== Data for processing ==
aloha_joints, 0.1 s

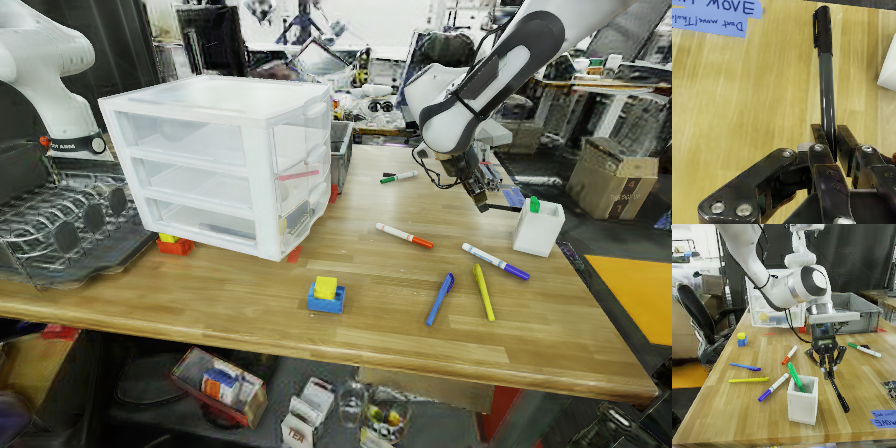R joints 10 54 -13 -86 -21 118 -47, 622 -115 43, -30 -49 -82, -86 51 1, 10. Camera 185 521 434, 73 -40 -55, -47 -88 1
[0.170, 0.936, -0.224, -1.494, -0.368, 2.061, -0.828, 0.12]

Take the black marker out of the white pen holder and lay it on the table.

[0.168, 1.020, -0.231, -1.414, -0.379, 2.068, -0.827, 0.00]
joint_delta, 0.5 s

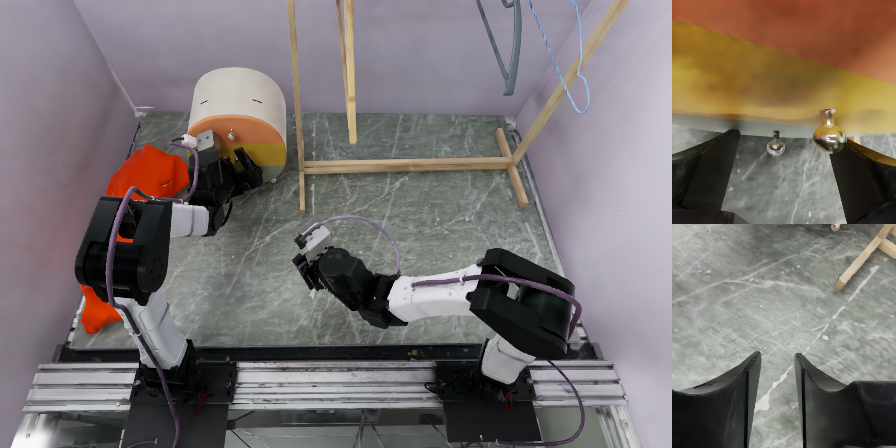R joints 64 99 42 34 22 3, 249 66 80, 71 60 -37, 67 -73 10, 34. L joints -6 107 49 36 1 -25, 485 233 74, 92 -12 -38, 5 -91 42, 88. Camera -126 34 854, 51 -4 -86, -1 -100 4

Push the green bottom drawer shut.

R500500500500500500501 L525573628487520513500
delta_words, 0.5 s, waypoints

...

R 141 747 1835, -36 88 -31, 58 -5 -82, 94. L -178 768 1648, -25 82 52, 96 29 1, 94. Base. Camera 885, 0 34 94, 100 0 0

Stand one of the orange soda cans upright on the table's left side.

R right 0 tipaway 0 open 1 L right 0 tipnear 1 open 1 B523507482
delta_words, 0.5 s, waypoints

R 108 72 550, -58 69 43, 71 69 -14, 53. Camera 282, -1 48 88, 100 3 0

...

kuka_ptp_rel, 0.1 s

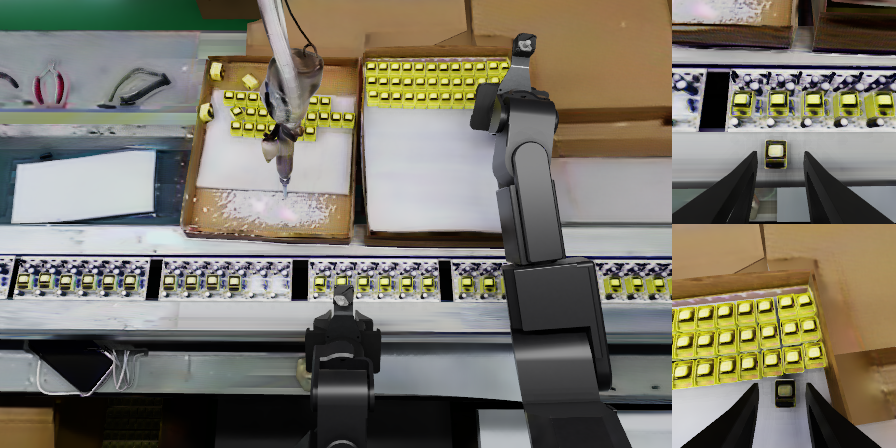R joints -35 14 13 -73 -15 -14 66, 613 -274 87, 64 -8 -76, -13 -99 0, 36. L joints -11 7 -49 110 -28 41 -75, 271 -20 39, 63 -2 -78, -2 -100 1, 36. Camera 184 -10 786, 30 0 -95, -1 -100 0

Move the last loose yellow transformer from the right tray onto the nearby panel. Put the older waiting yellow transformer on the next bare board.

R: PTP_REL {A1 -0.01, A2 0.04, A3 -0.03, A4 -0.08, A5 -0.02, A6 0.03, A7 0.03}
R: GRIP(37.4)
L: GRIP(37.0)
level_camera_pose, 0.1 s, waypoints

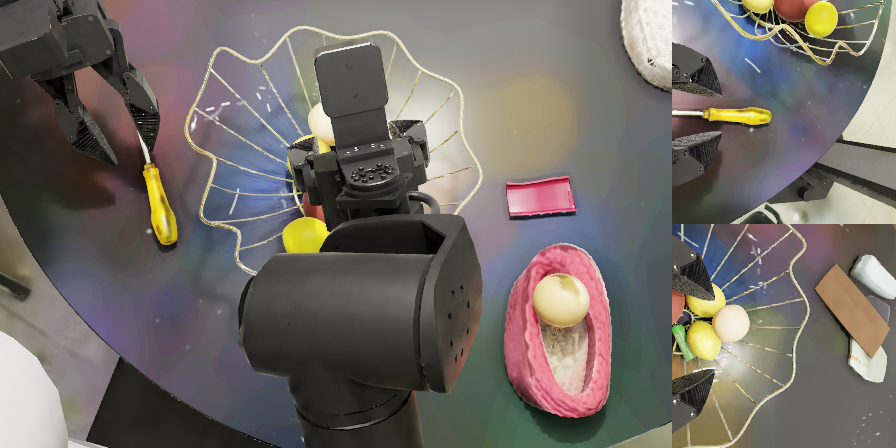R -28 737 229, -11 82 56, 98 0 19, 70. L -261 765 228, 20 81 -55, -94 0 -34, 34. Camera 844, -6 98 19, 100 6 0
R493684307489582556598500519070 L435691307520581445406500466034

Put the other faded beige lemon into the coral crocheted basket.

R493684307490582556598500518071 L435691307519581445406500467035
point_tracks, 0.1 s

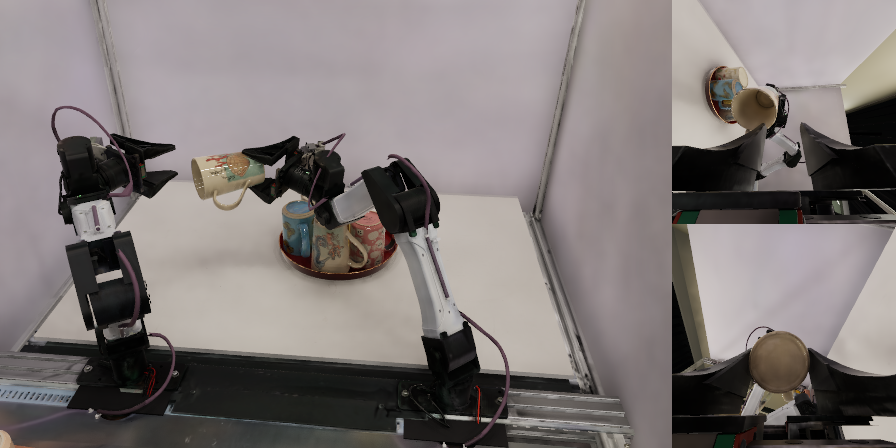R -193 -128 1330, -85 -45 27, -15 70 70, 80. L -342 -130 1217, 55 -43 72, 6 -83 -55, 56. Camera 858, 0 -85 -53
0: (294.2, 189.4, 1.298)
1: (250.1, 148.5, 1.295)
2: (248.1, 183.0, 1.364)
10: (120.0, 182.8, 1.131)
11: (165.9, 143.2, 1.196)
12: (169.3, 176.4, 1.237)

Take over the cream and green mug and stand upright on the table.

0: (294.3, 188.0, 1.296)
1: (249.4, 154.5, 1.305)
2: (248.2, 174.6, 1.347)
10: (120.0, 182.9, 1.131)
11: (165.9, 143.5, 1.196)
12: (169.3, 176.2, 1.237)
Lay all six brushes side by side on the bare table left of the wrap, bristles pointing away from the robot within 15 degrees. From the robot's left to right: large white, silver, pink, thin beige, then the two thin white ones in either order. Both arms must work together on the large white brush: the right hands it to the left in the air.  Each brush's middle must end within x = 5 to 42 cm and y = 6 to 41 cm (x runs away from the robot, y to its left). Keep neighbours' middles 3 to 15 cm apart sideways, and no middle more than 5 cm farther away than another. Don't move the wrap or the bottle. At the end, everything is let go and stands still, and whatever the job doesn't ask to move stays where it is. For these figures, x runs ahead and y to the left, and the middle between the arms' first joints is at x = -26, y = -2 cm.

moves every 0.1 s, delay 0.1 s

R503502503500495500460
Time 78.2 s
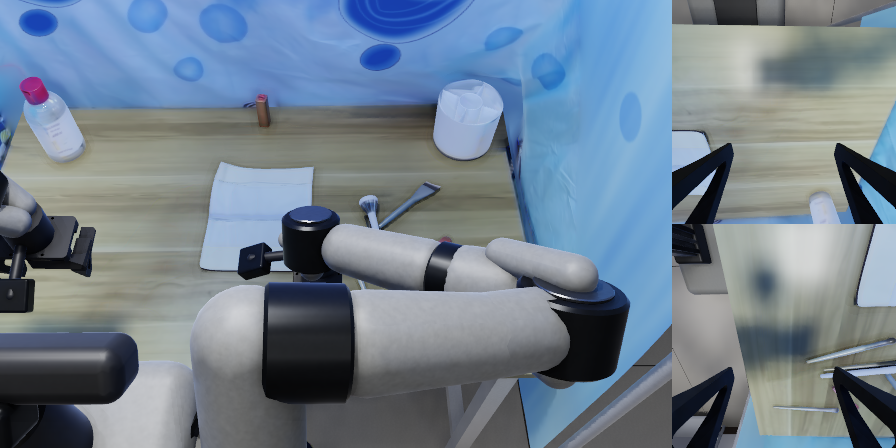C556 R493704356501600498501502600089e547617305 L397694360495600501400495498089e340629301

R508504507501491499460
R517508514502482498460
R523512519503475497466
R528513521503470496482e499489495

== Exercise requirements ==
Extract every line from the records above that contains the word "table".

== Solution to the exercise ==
Take the black marker out of the white pen holder and lay it on the table.
Stand one of the orange soda cans upright on the table's left side.
Take over the cream and green mug and stand upright on the table.
Lay all six brushes side by side on the bare table left of the wrap, bristles pointing away from the robot within 15 degrees. From the robot's left to right: large white, silver, pink, thin beige, then the two thin white ones in either order. Both arms must work together on the large white brush: the right hands it to the left in the air.  Each brush's middle must end within x = 5 to 42 cm and y = 6 to 41 cm (x runs away from the robot, y to its left). Keep neighbours' middles 3 to 15 cm apart sideways, and no middle more than 5 cm farther away than another. Don't move the wrap or the bottle. At the end, everything is let go and stands still, and whatever the job doesn't ask to move stays where it is. For these figures, x runs ahead and y to the left, and the middle between the arms' first joints is at x = -26, y = -2 cm.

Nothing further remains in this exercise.